Has Africa finally turned a corner?
With a decade of sustained economic growth, increasing demand for African minerals and oil, and a falling number of conflicts, the trend lines for some countries in sub-Saharan Africa are finally starting to look pretty good.
A new World Bank report, issued last week, has gone as far as to say that 2005 may be the year when Africa "turned the corner" from poverty and debt to prosperity and wealth. In a continent that was once almost entirely dependent on foreign aid, there are now 16 countries that have achieved annual growth rates in excess of 4.5 percent for more than a decade.
"Africa today is a continent on the move, making tangible progress on delivering better health, education, growth, trade, and poverty-reduction outcomes," said Gobind Nankani, the World Bank vice president for the Africa region.

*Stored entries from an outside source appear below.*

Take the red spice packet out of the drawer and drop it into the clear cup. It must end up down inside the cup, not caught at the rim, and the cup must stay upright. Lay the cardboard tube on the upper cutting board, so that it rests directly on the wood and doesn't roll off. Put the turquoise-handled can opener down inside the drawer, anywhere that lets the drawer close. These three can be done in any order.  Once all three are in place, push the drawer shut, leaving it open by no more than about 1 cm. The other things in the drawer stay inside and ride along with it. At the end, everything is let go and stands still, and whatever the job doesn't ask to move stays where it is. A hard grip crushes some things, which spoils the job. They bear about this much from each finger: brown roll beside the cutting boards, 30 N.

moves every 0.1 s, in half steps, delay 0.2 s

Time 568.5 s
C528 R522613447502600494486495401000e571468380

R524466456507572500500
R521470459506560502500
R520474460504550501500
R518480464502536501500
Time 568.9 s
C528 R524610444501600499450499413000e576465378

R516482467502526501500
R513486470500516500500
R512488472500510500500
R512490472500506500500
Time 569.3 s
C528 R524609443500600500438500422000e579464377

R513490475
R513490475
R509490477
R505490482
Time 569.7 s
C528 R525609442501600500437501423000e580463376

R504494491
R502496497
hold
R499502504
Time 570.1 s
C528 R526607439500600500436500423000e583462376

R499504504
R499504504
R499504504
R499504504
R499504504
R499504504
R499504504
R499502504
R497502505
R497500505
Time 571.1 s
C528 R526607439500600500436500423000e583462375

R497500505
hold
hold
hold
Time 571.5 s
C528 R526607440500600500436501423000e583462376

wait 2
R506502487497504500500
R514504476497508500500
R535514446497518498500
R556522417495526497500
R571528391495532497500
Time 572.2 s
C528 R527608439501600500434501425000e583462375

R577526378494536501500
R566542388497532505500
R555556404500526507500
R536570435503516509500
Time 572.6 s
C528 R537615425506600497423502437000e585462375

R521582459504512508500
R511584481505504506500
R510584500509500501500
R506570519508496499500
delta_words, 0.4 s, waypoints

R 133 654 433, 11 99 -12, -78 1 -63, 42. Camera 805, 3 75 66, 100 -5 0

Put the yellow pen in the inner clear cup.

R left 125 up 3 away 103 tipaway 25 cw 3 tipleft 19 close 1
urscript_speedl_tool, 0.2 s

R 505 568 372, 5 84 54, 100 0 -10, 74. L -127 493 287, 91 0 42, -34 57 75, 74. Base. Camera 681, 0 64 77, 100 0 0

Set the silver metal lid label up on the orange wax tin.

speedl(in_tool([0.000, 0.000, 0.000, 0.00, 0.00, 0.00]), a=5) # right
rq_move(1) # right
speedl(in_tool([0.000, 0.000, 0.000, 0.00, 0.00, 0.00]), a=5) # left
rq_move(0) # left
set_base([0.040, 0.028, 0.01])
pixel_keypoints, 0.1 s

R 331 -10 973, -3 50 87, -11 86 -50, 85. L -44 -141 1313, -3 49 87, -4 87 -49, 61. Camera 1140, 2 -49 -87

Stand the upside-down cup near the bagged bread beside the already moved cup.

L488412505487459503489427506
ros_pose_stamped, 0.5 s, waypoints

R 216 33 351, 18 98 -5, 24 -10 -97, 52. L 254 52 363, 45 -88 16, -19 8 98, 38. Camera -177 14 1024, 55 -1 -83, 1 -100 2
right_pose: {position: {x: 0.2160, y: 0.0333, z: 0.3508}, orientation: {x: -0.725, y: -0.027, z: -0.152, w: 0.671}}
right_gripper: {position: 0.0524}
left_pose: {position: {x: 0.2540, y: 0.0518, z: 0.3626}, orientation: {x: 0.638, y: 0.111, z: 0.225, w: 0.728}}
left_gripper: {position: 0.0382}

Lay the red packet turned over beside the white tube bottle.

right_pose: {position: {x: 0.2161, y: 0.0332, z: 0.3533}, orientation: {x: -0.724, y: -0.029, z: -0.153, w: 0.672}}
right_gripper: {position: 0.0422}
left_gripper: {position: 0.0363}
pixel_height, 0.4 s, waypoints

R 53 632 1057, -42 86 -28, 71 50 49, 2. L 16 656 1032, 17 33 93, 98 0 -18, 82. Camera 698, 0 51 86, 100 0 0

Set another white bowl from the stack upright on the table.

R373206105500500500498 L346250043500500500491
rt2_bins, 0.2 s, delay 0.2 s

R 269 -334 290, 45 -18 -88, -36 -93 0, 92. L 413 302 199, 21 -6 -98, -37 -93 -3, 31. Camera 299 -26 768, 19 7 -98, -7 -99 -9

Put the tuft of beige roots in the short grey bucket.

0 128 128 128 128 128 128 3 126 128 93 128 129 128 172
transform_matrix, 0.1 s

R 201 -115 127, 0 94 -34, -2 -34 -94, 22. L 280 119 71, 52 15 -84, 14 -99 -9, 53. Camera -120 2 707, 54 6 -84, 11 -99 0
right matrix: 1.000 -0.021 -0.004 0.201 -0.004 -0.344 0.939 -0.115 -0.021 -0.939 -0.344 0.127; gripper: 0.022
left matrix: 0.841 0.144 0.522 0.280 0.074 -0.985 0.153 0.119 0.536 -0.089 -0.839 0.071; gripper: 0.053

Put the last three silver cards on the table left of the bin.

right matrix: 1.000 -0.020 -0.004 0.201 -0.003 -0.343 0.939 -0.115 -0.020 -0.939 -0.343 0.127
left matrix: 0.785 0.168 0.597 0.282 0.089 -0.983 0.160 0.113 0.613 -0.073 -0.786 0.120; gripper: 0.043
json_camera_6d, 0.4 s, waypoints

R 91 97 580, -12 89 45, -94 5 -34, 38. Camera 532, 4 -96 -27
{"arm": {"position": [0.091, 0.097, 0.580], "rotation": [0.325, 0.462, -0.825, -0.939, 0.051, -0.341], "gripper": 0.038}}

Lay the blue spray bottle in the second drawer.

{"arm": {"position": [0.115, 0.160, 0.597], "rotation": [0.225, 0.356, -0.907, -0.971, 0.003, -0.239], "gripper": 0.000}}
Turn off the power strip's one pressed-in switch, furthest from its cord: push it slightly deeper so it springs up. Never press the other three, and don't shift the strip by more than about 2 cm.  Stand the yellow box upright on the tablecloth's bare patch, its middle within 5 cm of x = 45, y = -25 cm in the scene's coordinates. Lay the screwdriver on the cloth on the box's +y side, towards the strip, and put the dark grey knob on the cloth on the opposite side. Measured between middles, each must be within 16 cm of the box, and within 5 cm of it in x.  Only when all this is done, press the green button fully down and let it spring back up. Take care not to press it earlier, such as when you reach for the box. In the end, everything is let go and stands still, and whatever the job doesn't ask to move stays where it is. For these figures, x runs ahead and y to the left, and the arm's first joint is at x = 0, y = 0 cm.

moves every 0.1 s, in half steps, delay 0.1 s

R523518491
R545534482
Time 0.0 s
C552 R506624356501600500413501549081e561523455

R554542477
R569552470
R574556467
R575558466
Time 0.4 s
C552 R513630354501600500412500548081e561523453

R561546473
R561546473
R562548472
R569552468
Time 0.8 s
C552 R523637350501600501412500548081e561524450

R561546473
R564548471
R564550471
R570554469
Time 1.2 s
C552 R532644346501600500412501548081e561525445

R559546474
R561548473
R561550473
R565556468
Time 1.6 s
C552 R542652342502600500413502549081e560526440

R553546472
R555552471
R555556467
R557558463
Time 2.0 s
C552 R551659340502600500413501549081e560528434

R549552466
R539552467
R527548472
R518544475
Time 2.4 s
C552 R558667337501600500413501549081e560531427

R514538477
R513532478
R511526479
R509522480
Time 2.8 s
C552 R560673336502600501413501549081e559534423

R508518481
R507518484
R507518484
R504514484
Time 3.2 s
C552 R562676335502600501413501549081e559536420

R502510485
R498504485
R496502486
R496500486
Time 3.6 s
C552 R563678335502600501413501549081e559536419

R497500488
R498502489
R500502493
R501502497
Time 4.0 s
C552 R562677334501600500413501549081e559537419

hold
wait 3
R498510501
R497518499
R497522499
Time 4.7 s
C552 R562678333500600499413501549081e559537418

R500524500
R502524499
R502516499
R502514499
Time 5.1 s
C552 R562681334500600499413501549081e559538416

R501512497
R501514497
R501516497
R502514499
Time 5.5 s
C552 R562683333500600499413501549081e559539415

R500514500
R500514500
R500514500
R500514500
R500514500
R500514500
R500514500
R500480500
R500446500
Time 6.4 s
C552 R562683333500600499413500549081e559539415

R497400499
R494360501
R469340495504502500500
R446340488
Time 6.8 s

The African Development Indicators for 2006 report, of course, doesn't pretend that all of Africa's problems have been solved – from the spread of HIV-AIDS to continued conflicts in Sudan and Somalia to the persistent lack of basic services, such as water, sanitation, and education. But for a continent that has gotten used to hearing glass-half-empty analysis of what has gone wrong, the report has decidedly emphasized what has gone right.
"While economic outcomes are increasingly diverse, Africa has made near uniform progress in social outcomes, notably education and health," explained John Page, the World Bank's Chief Economist for the Africa Region.
It is the very diversity of Africa – with fast-growing oil states like Equatorial Guinea and rapidly-declining states like Zimbabwe – that makes any sweeping statement imprecise at best. Yet here are a few encouraging trend lines that are starting to have repercussions of the positive sort.
•The number of conflicts in Africa has dropped to just five in 2005, from a peak of 16 in 2002.
•During the past two decades, fertility rates have dropped in every African country. The greatest drop in fertility is found in Namibia to 3.8 in 2004 from 5.9 in 1990, followed by Rwanda, to 5.5 (2004) from 7.4 (1990).
•Several African countries, including Senegal, Mozambique, Burkina Faso, Cameroon, Uganda, and Ghana are on course to cut the number of people living in poverty by half by 2010. Cutting poverty is one of the Millennium Development Goals agreed to by 189 nations in New York in 2000.
•Enrollment in primary schools has increased continentwide to 93 percent in 2004 from 72 percent in 1990, and literacy rates have consequently risen to 65 percent in 2002 from 50 percent in 1997.
Yet amid these positive trends, there are darker clouds as well.
•Almost half of Africa's population still lives below the poverty line, which the World Bank defines as an income of less than $1 a day.
•African economies must grow at about an annual rate of 7 percent – on a par with India and China – in order to meet their target of cutting poverty in half by 2015. Governments must also either invest or encourage investment of at least 5 percent of their gross domestic product in infrastructure in order for their economies to continue growing.
•Inadequate roads, inefficient ports, and power outages have helped make Africa home to six of the 10 countries judged to be the most difficult environments in which to start a business, according to a recent World Bank study. The lack of foreign investment – Africa received just 1.6 percent of all foreign direct investment ($10.1 billion) in 2005 – means fewer jobs to relieve poverty.